A 20-something drifter and a young cancer patient make a connection in this Bucharest-set comedy/drama
Dirs/scr: Gabi Virginia Sarga, Catalin Rotaru. Romania. 2024. 112mins
At the beginning of Gabi Virginia Sarga and Catalin Rotaru’s second feature as writer directors, the camera eye scans the streets of Bucharest from a high vantage point, lurching from fuzz to focus, literally searching for characters and stories to zoom in on. The same thing happens at the end. It’s an apt framing metaphor for a film with a sentimental story at its heart that is dragged back from schmaltz by its meta-cinematic probing of the stories we tell and the way we choose to tell them.
By turns irritating and cute
The duo’s first feature, Thou Shalt Not Kill (2018), was an intense, straight-up drama about a hospital whistleblower. Where Elephants Go, which tells the story of a nine-year-old girl with cancer who crosses paths with an immature, twentysomehing drifter who becomes something of a brother to her, is an edgier, more elusive film. Picked up by UK sales outfit Reason8 in March, it is currently touring a raft of Eurofests, including Transylvania. By turns irritating and cute, its audience appeal rests on the oddball pairing at the heart of the film, and may generate some arthouse interest.
Sarga and Rotaru, who played in Cannes competition with their 2016 short 4:15 P.M. The End of the World, deploy many post-modern tricks here. One example takes place in a hotel diner where student drifter Marcel (Stefan Mihai) is greedily tucking into what is clearly a rare free meal. Marcel, who has already revealed that he writes plays that are never performed, meets an older writer who complains to him that he has a great opening scene for a new film – or, at least, a great opening image.
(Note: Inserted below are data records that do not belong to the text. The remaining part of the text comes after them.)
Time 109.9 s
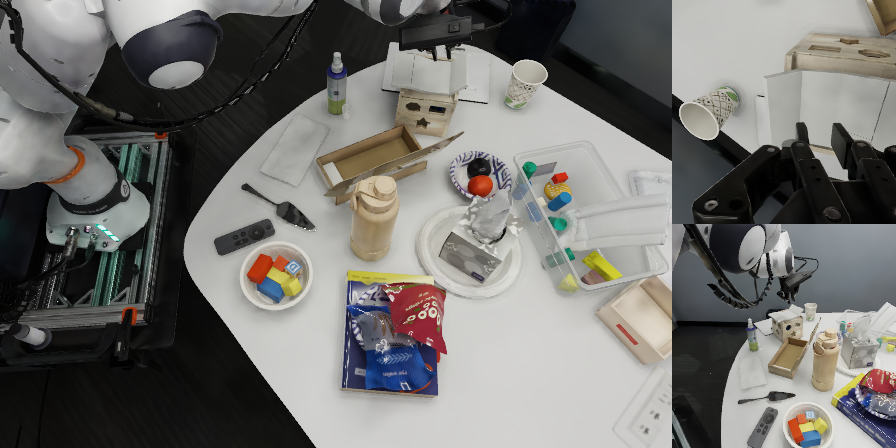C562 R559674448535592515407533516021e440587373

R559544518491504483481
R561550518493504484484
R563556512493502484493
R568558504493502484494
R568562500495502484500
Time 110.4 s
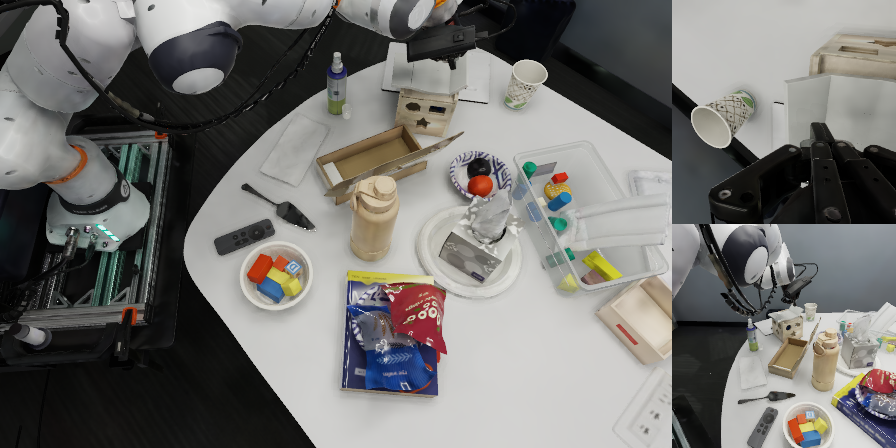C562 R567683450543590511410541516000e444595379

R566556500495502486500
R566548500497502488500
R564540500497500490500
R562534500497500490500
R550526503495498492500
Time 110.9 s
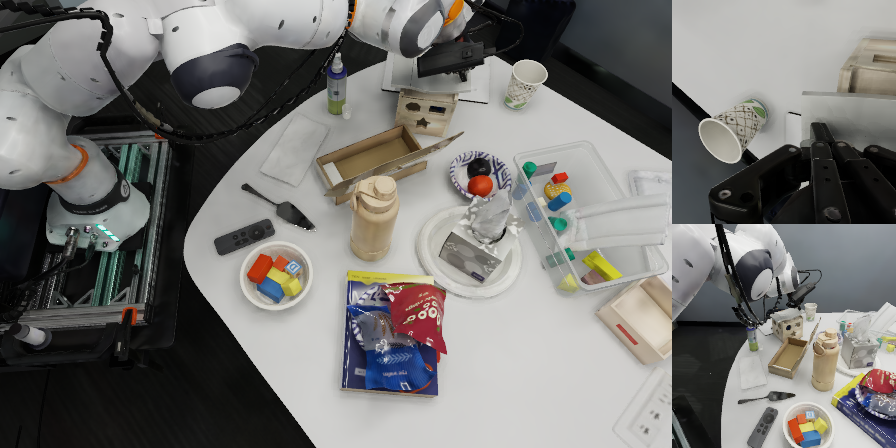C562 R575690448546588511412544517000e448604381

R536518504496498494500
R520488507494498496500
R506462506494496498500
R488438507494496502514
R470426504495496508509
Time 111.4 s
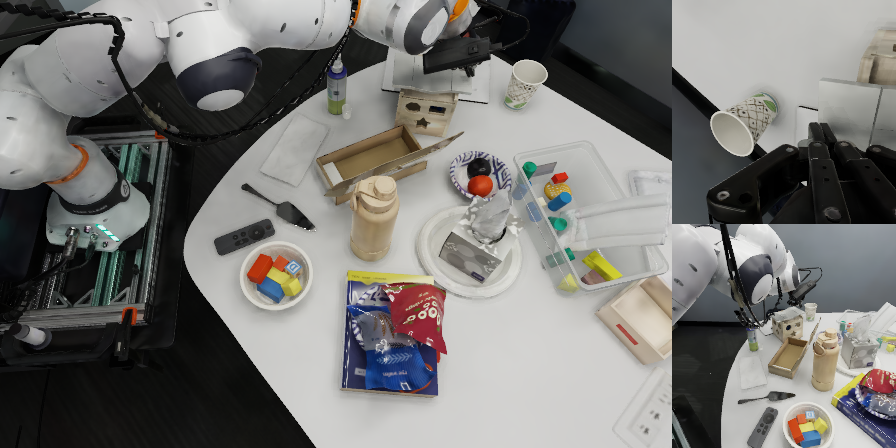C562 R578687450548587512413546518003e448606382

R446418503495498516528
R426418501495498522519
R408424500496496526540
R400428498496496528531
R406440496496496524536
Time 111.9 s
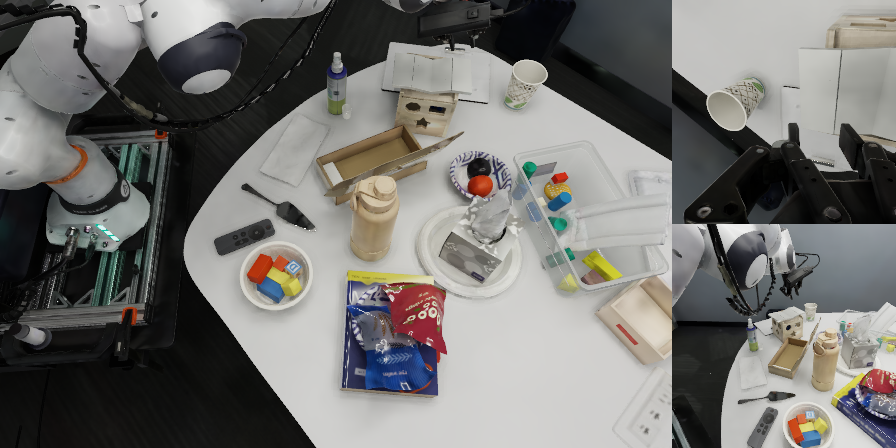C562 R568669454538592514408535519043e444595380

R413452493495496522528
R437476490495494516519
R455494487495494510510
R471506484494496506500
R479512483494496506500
As he is describing it, we recognise it as the scene that opened Where Elephants Go.
Mihai offers a nuanced account of a vulnerable yet cocky modern Hamlet (the parallel is made explicit in an early scene). At first, his Marcel comes across as a situationist prankster whose idea of fun is to follow passers-by, imitating their gait and gestures, parroting back their angry reactions when they turn to confront him. His other schtick is to stop women to ask them first for directions, then for sex. There’s something a little nasty in his boyish smile, a touch of the sociopath that could, at this stage, go full Haneke or shade into the discomfort zone of Mike Leigh’s Naked. But no, Marcel turns out to be a softie deep down.
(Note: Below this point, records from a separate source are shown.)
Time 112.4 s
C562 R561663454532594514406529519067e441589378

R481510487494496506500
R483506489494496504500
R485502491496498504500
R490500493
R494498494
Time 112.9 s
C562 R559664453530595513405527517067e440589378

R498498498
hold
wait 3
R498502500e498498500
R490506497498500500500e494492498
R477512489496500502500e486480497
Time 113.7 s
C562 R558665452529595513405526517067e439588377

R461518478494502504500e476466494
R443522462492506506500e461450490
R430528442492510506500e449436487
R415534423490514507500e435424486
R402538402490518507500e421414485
When waitress Magda (Alice Cora Mihalache) – one of the women he accosts – throws his indecent proposal back at him, he’s silenced and deflated, but also fascinated enough to start following her around like a lost puppy. Next he meets little Leni (Carina Lapusneanu), a feisty primary school graffiti artist with a rich inner life that she deploys as a shield against chemotherapy and school bullies.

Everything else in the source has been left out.